• Competitor rules

    Please remember that any mention of competitors, hinting at competitors or offering to provide details of competitors will result in an account suspension. The full rules can be found under the 'Terms and Rules' link in the bottom right corner of your screen. Just don't mention competitors in any way, shape or form and you'll be OK.

Will we see 6Ghz cpu's?

Associate
Joined
14 Feb 2010
Posts
135
Problem is that power consuption increases exponentially with higher clock frequencies. eg, it costs less power to have 2 x 2GHz cores than it does 1 x 4GHz core. Obviously there's also a ceiling on how fast the silicon can switch. So basically it's better to do more per clock than increase clocks/s.
 
Associate
Joined
14 Feb 2010
Posts
135
Yes your correct that's how parallelization is typically done in applications. The problem here is you still need separate sections of code you can allocate to threads.

For example:

An email gateway thats reading emails, and applying some NLP (Natural Language Processing) logic to the email text. You can have a separate thread to receive/process each email. However if there is typically only 8 emails at a time to receive/process then any more then 8 CPU cores would be useless.

.Net 4 framework does have support for multi core programming, however it's SIMD (Single Instruction Multiple Data) vector style processing, not MIMD. MIMD over multiple cores is the next big goal.

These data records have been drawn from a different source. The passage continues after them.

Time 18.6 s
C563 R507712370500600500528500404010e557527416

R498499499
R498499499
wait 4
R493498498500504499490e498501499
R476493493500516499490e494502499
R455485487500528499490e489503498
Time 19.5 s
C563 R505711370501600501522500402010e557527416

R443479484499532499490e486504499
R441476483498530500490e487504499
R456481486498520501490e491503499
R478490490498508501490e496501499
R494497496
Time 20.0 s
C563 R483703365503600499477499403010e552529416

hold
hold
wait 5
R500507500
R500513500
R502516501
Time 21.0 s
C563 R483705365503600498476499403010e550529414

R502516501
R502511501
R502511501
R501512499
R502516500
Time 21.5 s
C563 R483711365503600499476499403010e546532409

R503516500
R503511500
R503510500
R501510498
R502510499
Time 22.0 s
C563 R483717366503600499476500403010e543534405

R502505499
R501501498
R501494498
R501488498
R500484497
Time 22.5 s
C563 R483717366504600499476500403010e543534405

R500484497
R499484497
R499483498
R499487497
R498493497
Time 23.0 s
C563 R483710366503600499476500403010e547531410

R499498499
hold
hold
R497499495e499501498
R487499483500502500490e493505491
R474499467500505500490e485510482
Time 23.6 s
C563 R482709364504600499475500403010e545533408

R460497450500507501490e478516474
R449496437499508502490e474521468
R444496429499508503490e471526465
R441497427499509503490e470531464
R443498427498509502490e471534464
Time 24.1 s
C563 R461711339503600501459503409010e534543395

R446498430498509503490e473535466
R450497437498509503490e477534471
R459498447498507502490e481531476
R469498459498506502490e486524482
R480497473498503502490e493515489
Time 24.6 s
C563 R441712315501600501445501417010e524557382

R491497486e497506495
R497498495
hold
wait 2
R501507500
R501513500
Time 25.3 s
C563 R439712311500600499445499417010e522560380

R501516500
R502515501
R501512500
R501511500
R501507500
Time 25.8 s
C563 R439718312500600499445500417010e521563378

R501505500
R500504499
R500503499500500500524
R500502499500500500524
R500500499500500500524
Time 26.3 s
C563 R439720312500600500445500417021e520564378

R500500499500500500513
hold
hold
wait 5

I'm certainly not denying the theoretical benefits of MIMD as you describe but in the meantime it's clear to us that most applications aren't making proper use of the current multi-core CPUs around. I agree that separating the the sections of code into logical standalone units suitable for threading is usually difficult and requires development effort. However it can usually be done with proper planning.

Taking your email example as a case in point. I probably would't want to spawn a thread per email as it creates the inefficiencies you outline. Instead it would be better to break down the overall logic of processing an email into discrete sub-tasks and assign a thread to each sub-task. Accepting that a lot of these sub-tasks must be done in correct sequence, each thread puts it's finished product onto some sort of queing mechanism for the next thread to pickup and process. So on until completion. That way, should there be a glut of emails, the workload is evenly spread with multiple cores working together to process the overall job. That would be better than a single threaded process trying to handle everything on it's own.
 
Associate
Joined
23 Aug 2005
Posts
1,273
c = 299,792,458 metres per second
divided by 6,000,000,000
light can travel ~5cm per clock cycle @ 6GHz, but its not light its electricity through silicon, which is slightly slower.
Soo, maybe ;)

Edit: Jim Gray, 62m 40s in - smoking hairy golf balls
 
Last edited:
Soldato
Joined
19 Jun 2009
Posts
3,852
Taking your email example as a case in point. I probably would't want to spawn a thread per email as it creates the inefficiencies you outline. Instead it would be better to break down the overall logic of processing an email into discrete sub-tasks and assign a thread to each sub-task. Accepting that a lot of these sub-tasks must be done in correct sequence, each thread puts it's finished product onto some sort of queing mechanism for the next thread to pickup and process. So on until completion. That way, should there be a glut of emails, the workload is evenly spread with multiple cores working together to process the overall job. That would be better than a single threaded process trying to handle everything on it's own.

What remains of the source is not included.